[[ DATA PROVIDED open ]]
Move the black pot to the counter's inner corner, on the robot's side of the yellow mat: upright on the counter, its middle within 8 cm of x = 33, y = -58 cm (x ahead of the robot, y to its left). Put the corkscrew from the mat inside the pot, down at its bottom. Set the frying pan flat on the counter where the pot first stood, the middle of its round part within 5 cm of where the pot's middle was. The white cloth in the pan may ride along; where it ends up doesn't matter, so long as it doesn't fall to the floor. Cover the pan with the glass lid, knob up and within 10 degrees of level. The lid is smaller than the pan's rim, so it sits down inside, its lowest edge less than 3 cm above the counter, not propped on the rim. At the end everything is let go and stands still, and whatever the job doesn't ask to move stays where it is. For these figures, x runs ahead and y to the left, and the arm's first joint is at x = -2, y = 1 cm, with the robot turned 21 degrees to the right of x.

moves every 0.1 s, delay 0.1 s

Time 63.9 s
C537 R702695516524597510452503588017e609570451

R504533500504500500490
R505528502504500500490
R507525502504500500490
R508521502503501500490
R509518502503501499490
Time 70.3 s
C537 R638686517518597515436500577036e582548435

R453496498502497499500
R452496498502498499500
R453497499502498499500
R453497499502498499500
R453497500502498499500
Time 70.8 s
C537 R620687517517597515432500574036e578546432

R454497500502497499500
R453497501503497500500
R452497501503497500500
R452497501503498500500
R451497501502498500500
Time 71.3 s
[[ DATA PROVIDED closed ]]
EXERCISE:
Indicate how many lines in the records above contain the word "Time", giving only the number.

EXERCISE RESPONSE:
4